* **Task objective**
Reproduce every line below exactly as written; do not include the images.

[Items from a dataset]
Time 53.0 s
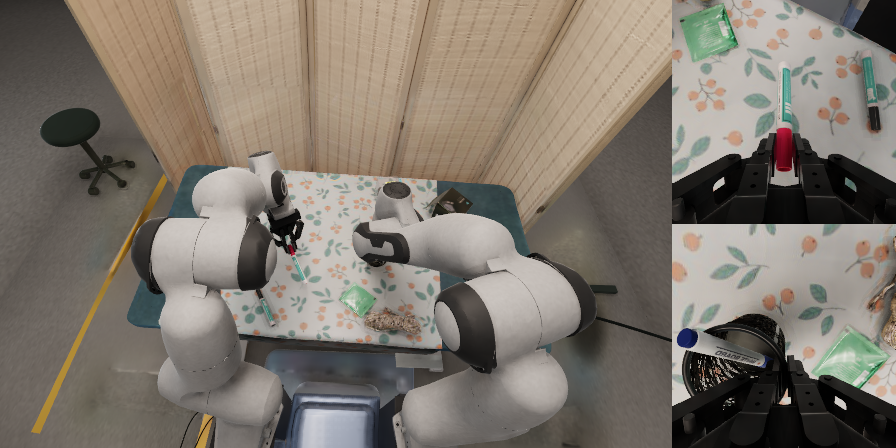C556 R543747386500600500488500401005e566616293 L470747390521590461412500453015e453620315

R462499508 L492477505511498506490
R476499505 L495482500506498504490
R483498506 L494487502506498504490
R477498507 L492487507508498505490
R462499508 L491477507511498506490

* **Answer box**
Time 53.0 s
C556 R543747386500600500488500401005e566616293 L470747390521590461412500453015e453620315

R462499508 L492477505511498506490
R476499505 L495482500506498504490
R483498506 L494487502506498504490
R477498507 L492487507508498505490
R462499508 L491477507511498506490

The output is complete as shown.